我妈怀里抱着裹成粽子的苏晓,脸还是煞白,嘴唇倒是恢复了点血色。
我爸把门摔得震天响,眼球布满血丝,死死瞪着我,那眼神像是要把我生吞活剥。
“苏厌!”他吼着我的名字,唾沫星子几乎要喷到我脸上,“你看看你把晓晓害成什么样子!高烧四十度!差点就肺炎!”
“你还有脸在这里看电视!”
我换了个台,是动画片,一只猫在追一只老鼠。
“哦,没死啊。”我语气平淡,“命挺硬。
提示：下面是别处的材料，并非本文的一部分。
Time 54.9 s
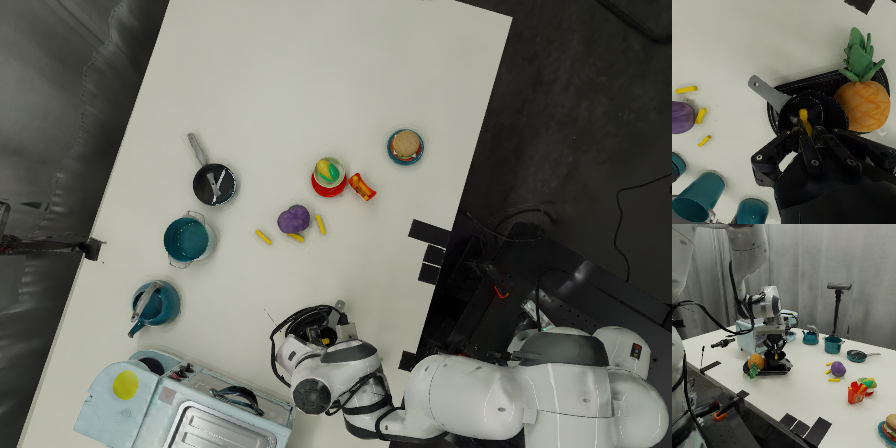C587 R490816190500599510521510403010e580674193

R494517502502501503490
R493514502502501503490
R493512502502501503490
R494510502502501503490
”
我妈把苏晓小心翼翼放在沙发上,转身就像个疯子一样冲过来,尖利的指甲直往我脸上抓:
“你这个丧门星!恶鬼投胎!我怎么生了你这么个东西!”
我抬手轻易拍开她的手腕,稍微用力一推,她就踉跄着跌坐在地,开始拍着大腿嚎哭。
“老苏!你看看她!看看她啊!这个家容不下我们母女了!”
我爸额头青筋暴起,他四下张望,目光最终定格在阳台那个半人高的滚筒洗衣机上。
“好!好!你不认错是吧?”他喘着粗气,几步跨过来,一把揪住我的衣领,“我今天就让你知道知道,什么叫规矩!什么叫家教!”
他力气很大,拖着我就往阳台走。
我妈见状,也不哭了,爬起来帮忙,两人一个拽胳膊一个推后背,硬是把我塞进了那个散发着洗衣粉味的滚筒里。
空间极度狭窄,我的膝盖顶着胸口,头被迫低下。
“砰!”
厚重的橡胶圈门被狠狠关上,外面传来我爸上锁的“咔哒”声。
我妈在外面拍打着玻璃门:
“你给我在里面好好反省!什么时候知道错了,什么时候求饶,我们再放你出来!”
我爸冷哼一声:“要是不求饶?那就等着吧!我看你能硬气到几时!”
苏晓似乎也缓过劲来了,细声细气地带着哭腔:
“爸爸,妈妈,别这样对姐姐……她,她可能也不是故意的……”
“晓晓你就是太善良!她都这样对你了你还帮她说话!”
求饶?
我舔了舔有些干的嘴唇,眼底开始泛起兴奋的光。
可惜了。
如果我没记错,这洗衣机可是新买的。
我调整了一下蜷缩的姿势,用后背和肩膀抵住滚筒的内壁。
然后猛地抬脚,用尽全身力气,狠狠踹向那扇紧闭的门!
“咚!”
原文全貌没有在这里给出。